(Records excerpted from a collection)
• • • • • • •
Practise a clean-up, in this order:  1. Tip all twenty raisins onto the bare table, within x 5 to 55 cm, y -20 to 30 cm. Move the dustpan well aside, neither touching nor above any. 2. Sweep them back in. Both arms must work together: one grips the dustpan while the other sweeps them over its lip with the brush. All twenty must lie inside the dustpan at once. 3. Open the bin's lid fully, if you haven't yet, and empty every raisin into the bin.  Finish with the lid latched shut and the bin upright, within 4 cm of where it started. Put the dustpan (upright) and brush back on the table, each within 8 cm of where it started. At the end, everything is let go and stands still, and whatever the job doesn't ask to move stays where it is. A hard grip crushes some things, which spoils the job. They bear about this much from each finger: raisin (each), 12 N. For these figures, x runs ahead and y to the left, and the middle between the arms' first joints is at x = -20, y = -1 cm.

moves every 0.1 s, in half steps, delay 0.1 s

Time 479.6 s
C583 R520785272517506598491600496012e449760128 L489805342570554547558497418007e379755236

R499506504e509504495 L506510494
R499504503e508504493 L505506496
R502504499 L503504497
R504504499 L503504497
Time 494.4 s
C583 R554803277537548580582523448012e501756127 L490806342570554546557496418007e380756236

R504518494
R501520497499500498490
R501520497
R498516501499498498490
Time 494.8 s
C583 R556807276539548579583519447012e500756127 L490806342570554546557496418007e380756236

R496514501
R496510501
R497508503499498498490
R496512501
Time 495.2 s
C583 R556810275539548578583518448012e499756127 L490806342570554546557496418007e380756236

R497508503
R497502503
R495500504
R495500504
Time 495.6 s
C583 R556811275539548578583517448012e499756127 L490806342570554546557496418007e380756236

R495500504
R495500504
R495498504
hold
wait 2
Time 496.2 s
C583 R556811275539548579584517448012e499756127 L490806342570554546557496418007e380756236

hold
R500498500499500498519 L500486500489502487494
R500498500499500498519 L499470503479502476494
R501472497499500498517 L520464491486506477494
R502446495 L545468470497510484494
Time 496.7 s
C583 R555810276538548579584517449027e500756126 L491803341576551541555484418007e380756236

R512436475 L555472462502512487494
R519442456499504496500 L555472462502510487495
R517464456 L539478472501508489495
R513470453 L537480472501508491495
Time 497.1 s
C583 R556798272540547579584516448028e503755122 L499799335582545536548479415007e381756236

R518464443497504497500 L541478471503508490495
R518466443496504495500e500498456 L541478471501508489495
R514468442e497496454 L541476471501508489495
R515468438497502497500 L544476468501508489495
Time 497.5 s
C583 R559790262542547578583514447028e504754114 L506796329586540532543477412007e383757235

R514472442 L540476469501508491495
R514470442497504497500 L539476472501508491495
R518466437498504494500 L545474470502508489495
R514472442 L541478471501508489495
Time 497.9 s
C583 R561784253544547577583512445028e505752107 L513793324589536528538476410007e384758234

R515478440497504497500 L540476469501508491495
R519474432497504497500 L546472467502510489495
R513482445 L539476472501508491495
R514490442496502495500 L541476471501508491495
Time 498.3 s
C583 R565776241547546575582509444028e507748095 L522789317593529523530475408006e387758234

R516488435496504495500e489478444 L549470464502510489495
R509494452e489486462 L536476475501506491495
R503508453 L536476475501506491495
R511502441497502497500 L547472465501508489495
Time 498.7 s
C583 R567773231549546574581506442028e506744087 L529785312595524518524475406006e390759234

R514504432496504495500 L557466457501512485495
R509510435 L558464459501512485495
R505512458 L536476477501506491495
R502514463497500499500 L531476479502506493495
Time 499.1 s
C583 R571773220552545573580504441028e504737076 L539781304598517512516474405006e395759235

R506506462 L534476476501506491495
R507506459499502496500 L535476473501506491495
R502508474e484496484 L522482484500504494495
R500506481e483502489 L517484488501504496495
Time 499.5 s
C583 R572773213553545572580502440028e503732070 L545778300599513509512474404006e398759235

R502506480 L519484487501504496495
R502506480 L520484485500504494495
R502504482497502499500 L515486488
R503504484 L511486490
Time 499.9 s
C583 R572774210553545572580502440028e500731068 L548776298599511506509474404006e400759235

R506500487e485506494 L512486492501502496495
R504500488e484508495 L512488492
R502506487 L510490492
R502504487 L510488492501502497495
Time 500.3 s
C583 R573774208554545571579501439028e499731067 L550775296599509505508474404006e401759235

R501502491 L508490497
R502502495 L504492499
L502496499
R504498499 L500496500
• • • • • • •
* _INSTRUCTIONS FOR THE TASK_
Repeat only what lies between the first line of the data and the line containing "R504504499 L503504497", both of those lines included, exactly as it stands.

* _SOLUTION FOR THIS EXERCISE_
Practise a clean-up, in this order:  1. Tip all twenty raisins onto the bare table, within x 5 to 55 cm, y -20 to 30 cm. Move the dustpan well aside, neither touching nor above any. 2. Sweep them back in. Both arms must work together: one grips the dustpan while the other sweeps them over its lip with the brush. All twenty must lie inside the dustpan at once. 3. Open the bin's lid fully, if you haven't yet, and empty every raisin into the bin.  Finish with the lid latched shut and the bin upright, within 4 cm of where it started. Put the dustpan (upright) and brush back on the table, each within 8 cm of where it started. At the end, everything is let go and stands still, and whatever the job doesn't ask to move stays where it is. A hard grip crushes some things, which spoils the job. They bear about this much from each finger: raisin (each), 12 N. For these figures, x runs ahead and y to the left, and the middle between the arms' first joints is at x = -20, y = -1 cm.

moves every 0.1 s, in half steps, delay 0.1 s

Time 479.6 s
C583 R520785272517506598491600496012e449760128 L489805342570554547558497418007e379755236

R499506504e509504495 L506510494
R499504503e508504493 L505506496
R502504499 L503504497
R504504499 L503504497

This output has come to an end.